2666 coincidences

I have a google alert set up for 2666 and most all of the links are Bolano-related, but now that publicity for the book is starting to wane a little bit, I’m seeing more mundane references. Sometimes they are phone numbers that end in -2666. Even the other day, I got a bill from a construction contractor for $2,666. Anyway, here are a couple of examples.

The Florida Lotto last night:

No tickets matched all six numbers in Wednesday’s Lotto drawing from the Florida Lottery. The numbers drawn were 20-28-29-39-43-49. The 51 tickets matching five numbers are worth $5,957.50 each, and the 2,666 tickets matching four numbers are worth $92.50 each. The estimated jackpot for Wednesday’s Lotto drawing is $8 million.

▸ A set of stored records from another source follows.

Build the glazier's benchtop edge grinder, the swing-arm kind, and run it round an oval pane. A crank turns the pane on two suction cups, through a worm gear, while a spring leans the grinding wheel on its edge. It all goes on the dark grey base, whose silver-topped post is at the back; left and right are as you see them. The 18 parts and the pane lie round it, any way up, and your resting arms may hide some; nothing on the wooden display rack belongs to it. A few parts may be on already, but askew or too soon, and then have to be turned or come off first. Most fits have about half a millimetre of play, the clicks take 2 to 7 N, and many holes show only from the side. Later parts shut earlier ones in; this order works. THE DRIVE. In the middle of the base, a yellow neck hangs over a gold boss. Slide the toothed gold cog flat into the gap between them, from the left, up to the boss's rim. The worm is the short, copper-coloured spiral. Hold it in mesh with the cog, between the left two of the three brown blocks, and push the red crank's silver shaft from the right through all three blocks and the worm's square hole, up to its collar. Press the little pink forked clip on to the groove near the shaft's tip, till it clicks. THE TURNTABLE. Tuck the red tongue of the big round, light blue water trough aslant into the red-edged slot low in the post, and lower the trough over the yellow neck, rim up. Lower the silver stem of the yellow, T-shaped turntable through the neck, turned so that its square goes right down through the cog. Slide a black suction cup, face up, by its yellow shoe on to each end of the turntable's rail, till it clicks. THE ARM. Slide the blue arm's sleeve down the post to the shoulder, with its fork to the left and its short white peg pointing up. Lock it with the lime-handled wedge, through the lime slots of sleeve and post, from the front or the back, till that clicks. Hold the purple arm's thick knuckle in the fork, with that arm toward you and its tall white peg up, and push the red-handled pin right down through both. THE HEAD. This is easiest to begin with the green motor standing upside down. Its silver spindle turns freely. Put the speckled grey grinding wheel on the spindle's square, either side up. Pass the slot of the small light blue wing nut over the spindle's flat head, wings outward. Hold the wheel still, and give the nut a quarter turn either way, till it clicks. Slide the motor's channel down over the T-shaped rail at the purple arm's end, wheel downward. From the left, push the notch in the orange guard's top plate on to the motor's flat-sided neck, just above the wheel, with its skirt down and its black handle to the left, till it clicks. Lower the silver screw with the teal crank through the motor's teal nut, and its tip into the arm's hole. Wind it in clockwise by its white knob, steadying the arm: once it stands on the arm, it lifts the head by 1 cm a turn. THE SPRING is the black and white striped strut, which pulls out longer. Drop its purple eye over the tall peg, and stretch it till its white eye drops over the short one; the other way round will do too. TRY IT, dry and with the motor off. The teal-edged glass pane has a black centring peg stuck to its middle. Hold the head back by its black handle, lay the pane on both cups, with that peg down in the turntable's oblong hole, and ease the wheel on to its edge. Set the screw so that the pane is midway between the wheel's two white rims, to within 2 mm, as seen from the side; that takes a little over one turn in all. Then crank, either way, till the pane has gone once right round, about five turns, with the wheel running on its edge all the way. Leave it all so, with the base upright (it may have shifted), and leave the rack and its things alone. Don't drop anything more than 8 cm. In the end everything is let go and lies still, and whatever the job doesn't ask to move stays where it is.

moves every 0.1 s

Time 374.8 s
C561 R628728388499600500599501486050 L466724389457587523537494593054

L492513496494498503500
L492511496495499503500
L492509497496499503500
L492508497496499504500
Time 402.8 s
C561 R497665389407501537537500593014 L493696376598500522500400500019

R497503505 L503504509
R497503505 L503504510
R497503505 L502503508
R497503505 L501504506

This one is a little more applicable to the novel. In a news story I saw a mention of House Resolution 2666, a bill related to gun control that was not adopted. The Library of Congress record for it is here. Congressman Bobby Rush introduced the bill in 2007 and named it after local hero Blair Holt.

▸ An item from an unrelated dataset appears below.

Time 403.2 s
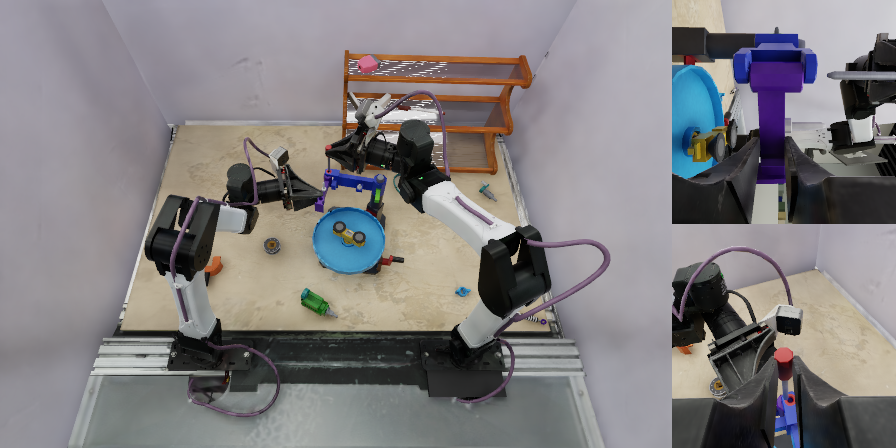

According to police, Michael Pace boarded an eastbound 103rd Street CTA bus at 103rd and Halsted about 3:20 p.m. on May 10 and started shooting, striking two males and three females, all of whom were students at Julian. Kevin Jones is accused of giving Pace the gun, knowing he wanted to use it to try to kill someone he had argued with. Julian High School student Blair Holt used his body to shield and ultimately save a female friend.

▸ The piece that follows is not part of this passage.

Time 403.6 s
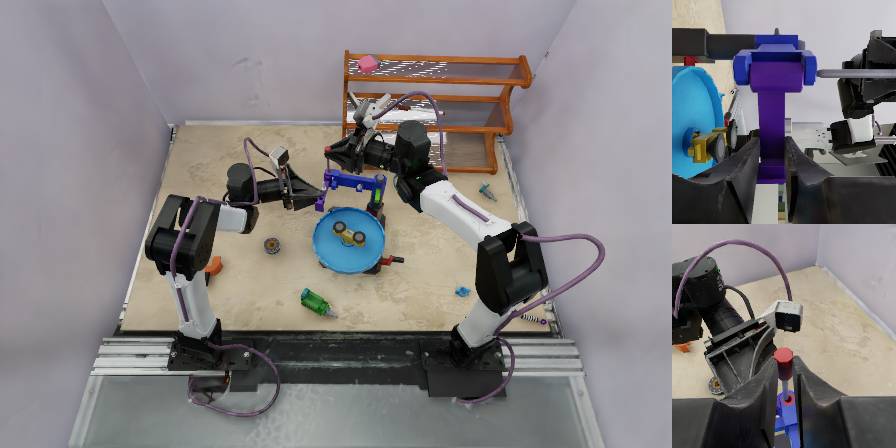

The legislation has been re-introduced this term, but as HR 45 (which just doesn’t have the same ring to it).

Review at Prospect

The Prospect takes a literary look at the novel of the year:

Throughout 2666, literary devices are deployed, violently extended past their limits and discarded. At one point, the number of times different words appear in a conversation is precisely listed; later, an entire page is devoted to the names of human phobias; we also get two solid sides of sexist jokes. All these are just warm-ups, however: Bolano’s testing-to-destruction of literature’s possibilities reaches its apex in his descriptions of the murdered, violated bodies of over 100 women, one-by-one—an incandescent imaginary inquiry that shadows a similar plague of real killings in the Mexican border-town of Ciudad Juarez. In Bolano’s telling, the detail is at once coolly forensic yet never generic: to each there is a story, a circumstance, a particular human absence from the world. It is literature as a kind of after-image, alternately numbing and blinding but always insistent on one point—that no one can consider themselves safe from this violence, which crosses borders and categories as easily as it leaps between words and deeds.